Di sisi lain, Moramudali melihat negosiasi dengan IMF akan berlanjut setelah ada pemerintahan baru.
"(Pembicaraan) itu tidak akan disimpulkan secepat yang dikatakan pejabat presiden. Saya pikir kita semua perlu mengakuinya karena mungkin butuh beberapa bulan untuk menyelesaikan kesepakatan," pungkas Moramudali.
Advertisement
IMF Wanti-wanti Krisis Sri Lanka jadi Peringatan Bagi Ekonomi Negara Asia Lain
Kepala Dana Moneter Internasional (IMF) mengatakan bahwa krisis ekonomi di Sri Lanka merupakan peringatan bagi ekonomi di negara-negara Asia lainnya.
Diketahui bahwa Sri Lanka tengah berada di tengah krisis ekonomi yang belum pernah terjadi sebelumnya, memicu protes besar dan melihat presidennya mundur setelah melarikan diri dari negara itu.
"Negara-negara dengan tingkat utang yang tinggi dan ruang kebijakan yang terbatas akan menghadapi tekanan tambahan. Tidak terabaikan lagi Sri Lanka menjadi tanda peringatan," kata Direktur Pelaksana IMF Kristalina Georgieva, dikutip dari BBC, Senin (18/7/2022).Â
Lebih lanjut, Georgieva mengatakan bahwa negara-negara berkembang juga mengalami arus keluar modal yang berkelanjutan selama empat bulan berturut-turut, menempatkan impian mereka untuk mengejar ekonomi maju terhambat.
Sri Lanka kini sedang berjuang untuk membayar impor penting seperti pangan, bahan bakar dan obat-obatan untuk 22 juta penduduknya, saat negara itu berjuang melawan krisis valuta asing.
Inflasi Sri Lanka sendiri telah melonjak sekitar 50 persen, dengan harga pangan 80 persen lebih tinggi dari tahun lalu.

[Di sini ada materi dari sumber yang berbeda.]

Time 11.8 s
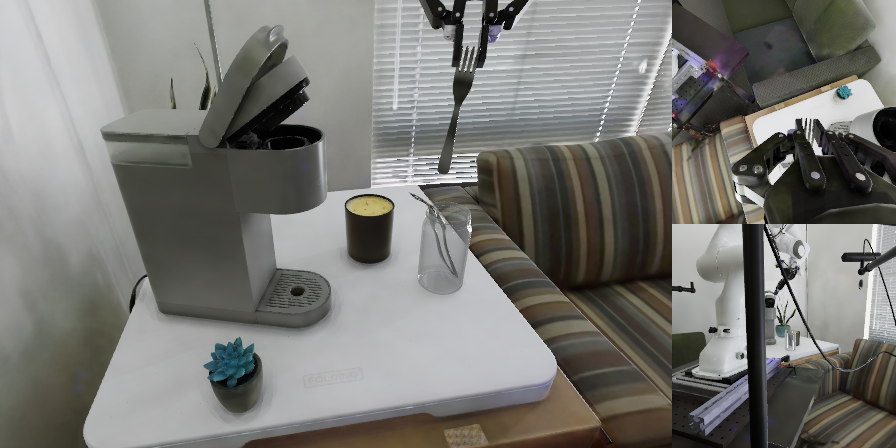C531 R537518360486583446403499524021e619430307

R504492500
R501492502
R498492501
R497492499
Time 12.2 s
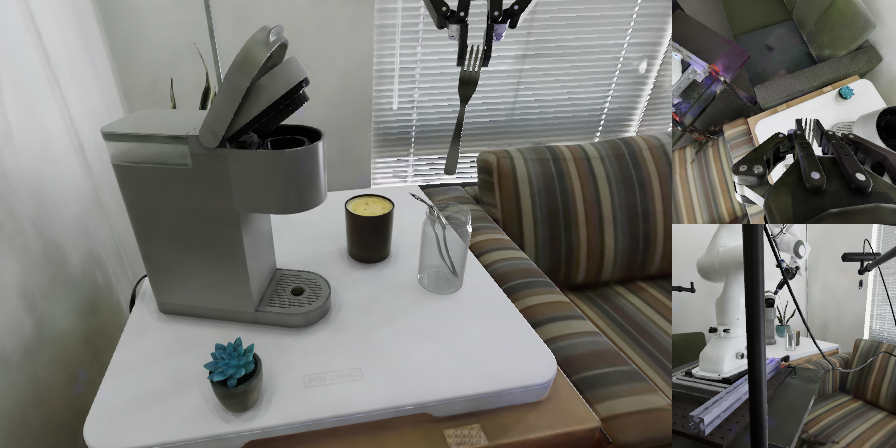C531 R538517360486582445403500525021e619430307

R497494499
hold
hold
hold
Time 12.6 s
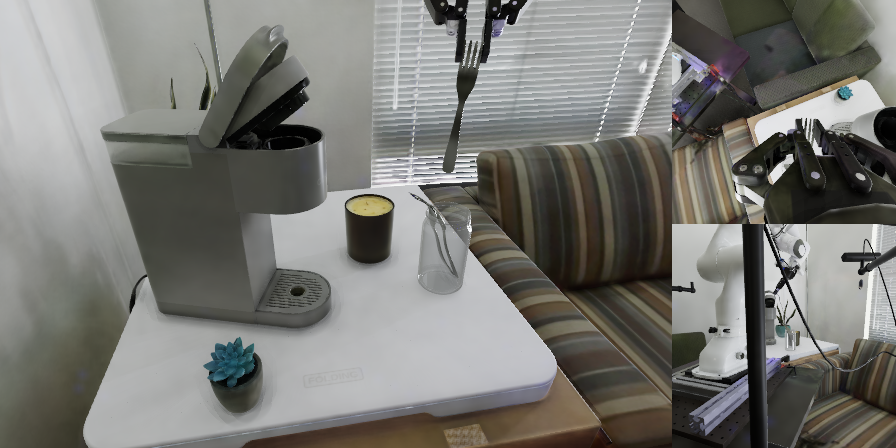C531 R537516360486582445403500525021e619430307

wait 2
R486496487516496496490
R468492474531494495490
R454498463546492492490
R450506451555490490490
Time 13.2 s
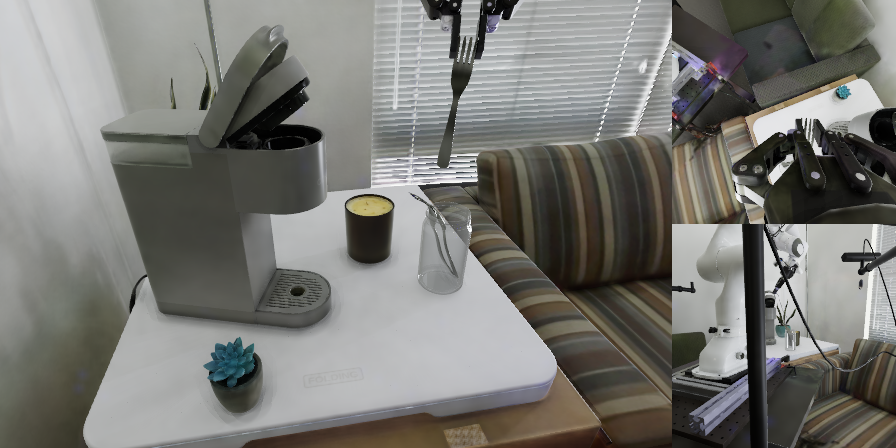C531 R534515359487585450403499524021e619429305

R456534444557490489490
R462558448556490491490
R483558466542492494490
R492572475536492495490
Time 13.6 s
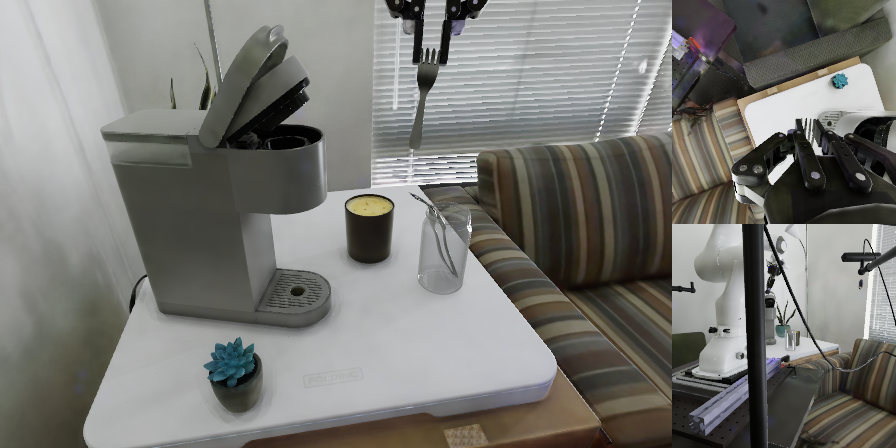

Ditamah lagi, Rupee Sri Lanka telah merosot nilainya terhadap dolar AS dan mata uang global utama lainnya tahun ini.
Sejumlah besar publik di negara itu menyalahkan kepemimpinan mantan presiden Gotabaya Rajapaksa dalam menangani ekonomi dengan kebijakan yang dampaknya hanya diperparah oleh pandemi Covid-19.
Selama bertahun-tahun, Sri Lanka telah menumpuk sejumlah besar utang.
Bulan lalu, Sri Lanka menjadi negara pertama di kawasan Asia Pasifik dalam 20 tahun yang gagal membayar utang luar negerinya.
Para pejabat Sri Lanka telah bernegosiasi dengan IMF untuk paket bailout USD 3 miliar. Namun pembicaraan tersebut saat ini terhenti di tengah masalah politik.